Gone are the days when my biggest worry was what blazer to wear to the office that day. Now, all I seem to be thinking about is the future. What do I want in life? Where do I want to be? What’s important? Building my career? Owning a home? Or an apartment? Starting a family? All of that? In what order?
These things don’t need to be decided right away, but I think they do.
I’m a very calculating, organized person. Ever since I was very young I made lists. To-do lists. To-not-do lists. Lists of goals. Lists of wants. Pro & con lists of all the above. Any and all decisions I make (even just the blazer dilemma) need to be weighed and debated.
It sounds maniacal, but it’s all I know.
With age comes more “grown-up” decisions, with bigger consequences. When making certain life choices, my measly little lists – the lists that keep me sane – aren’t always applicable. Contemplating a move to another city to where I can afford a house (not right away, mum, don’t worry) is a big life change, and scribbling down a pro & con list seems almost childish.
I still made that list, of course. But still.
Like I said, I’ve always been so calculating and organized, and the prospect of a future unknown is quite terrifying. Exciting, but terrifying.
If you were to ask my other half what he thought about these decisions, he’d simply shrug and mumble something along the lines of “meh”.

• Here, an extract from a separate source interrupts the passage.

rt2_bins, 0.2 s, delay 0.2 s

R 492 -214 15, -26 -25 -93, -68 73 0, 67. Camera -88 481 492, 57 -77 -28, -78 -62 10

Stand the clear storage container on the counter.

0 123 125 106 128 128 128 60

Why can’t I have that kind of brain, the one that doesn’t over analyze and think everything to death.
Oh well. In times like these, I eat. More specifically: I bake, and then I eat. It’s a stress reliever, almost a form of meditation. Sift, measure, stir, bake, eat. Bask in a delicious smelling house while eating something warm and yummy. Win-win.
I’ve made countless batches of these donuts, all in the name of “recipe testing”, which was an easy thing to do because they are so damn good.

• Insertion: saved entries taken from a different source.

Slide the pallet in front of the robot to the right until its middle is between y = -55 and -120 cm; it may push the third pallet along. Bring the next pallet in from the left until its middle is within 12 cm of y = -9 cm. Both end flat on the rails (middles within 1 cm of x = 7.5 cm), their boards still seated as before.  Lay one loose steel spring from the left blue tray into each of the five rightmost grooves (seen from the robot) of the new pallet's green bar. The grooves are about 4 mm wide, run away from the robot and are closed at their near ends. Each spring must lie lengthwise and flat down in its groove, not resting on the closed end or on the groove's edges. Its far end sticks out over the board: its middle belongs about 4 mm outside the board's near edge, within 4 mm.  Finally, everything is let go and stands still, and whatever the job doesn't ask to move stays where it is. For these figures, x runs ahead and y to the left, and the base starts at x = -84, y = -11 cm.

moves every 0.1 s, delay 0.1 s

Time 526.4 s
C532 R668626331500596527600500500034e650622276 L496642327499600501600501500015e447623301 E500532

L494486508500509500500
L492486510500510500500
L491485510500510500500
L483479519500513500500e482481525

It all started when I bought a donut pan on a whim. I love a good fried donut – my last trip to Portland had me eating two Blue Star Donuts a day – but the thought of making them myself isn’t as appealing. I’ve only deep fried something once, and while it turned out insanely good and I’ll make them again, it was a stressful ordeal.

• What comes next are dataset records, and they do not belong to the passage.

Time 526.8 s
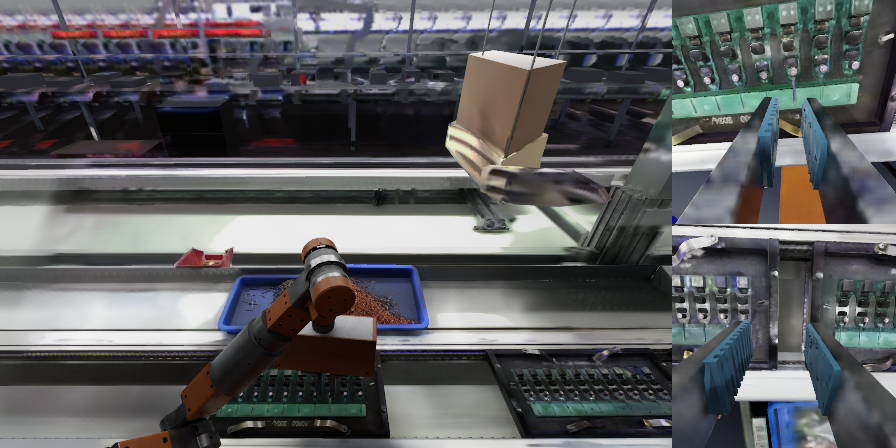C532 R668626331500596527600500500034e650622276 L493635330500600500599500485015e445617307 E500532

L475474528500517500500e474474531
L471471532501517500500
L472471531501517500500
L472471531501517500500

Oil, heat, spattering, sizzling, a terribly messy kitchen, gross dishes to clean. It was a lot of effort, and I much rather prefer simple.
So I bought a donut pan. Baked donuts don’t really count as donuts, I thought, but what the heck.
Oh I was so wrong! They’re so much easier to make than a fried donut, they’re healthier, yet just as flakey and tasty.
No stress involved in this recipe. Just simple ingredients, minimal work, a short amount of baking time, and a resulting donut that’s moist, fluffy, and flecked with warm, aromatic flakes of ground cardamom.
I love cardamom. It’s flavour is so complex – strong and unique, somewhat citrusy, earthy, and spicy in a way that’s not spicy. It’s wonderful when paired with a tart citrus, so naturally, topping these donuts with a grapefruit glaze was an easy decision to make.
When you make the batter for these donuts, you may worry that it’s too dry or chunky. It’s not smooth and creamy like cupcake batter, so don’t worry! It’s supposed to be a little thick. It’s easiest to transfer the batter to a piping bag (or ziploc bag with the tip snipped) and fill the donut pan. You could also bake these in a muffin tin for a donut-like muffin.
|Baked Cardamom-Spiced Donuts with a Grapefruit Glaze|| |
- 2 cup all-purpose flour
- 2 tsp baking powder
- ⅔ cup granulated sugar
- 1 tsp ground cardamom
- 1 tsp salt
- 4 Tbsp (1/2 stick) butter, softened
- ½ cup milk, scalded
- ½ cup light Greek (or plain) yogurt
- 2 tsp vanilla extract
- 2 eggs, lightly beaten
- 2 cups icing sugar
- 3-4 Tbsp freshly squeezed grapefruit juice
- Grapefruit zest, to sprinkle (optional)
- Preheat the oven to 350°F. Lightly grease a doughnut pan; set aside. (You could also use a muffin tin for muffin-like donuts)
- In a large mixing bowl, whisk together the flour, baking powder, sugar, cardamom, and salt.
- Add the butter and use your fingers to mix it in with the dry ingredients until evenly distributed. Add the milk, yogurt, vanilla, and eggs and stir until just combined. Do not over mix!
- Transfer batter to a piping bag (or a ziploc bag with the tip snipped off) and fill each donut cup about ¾ full. Bake until donuts are lightly golden and spring back to the touch, 13-15 minutes. Let cool slightly.
- While donuts are baking, prepare glaze. Beat together icing sugar and three Tbsp of teh grapefruit juice until smooth. Add more grapefruit juice until desired consistency is reached. Dip the top halves of the donuts in the glaze and let sit for 10 minutes until hardened. Double dip them for a thicker glaze. Sprinkle tops with grapefruit zest, if desired.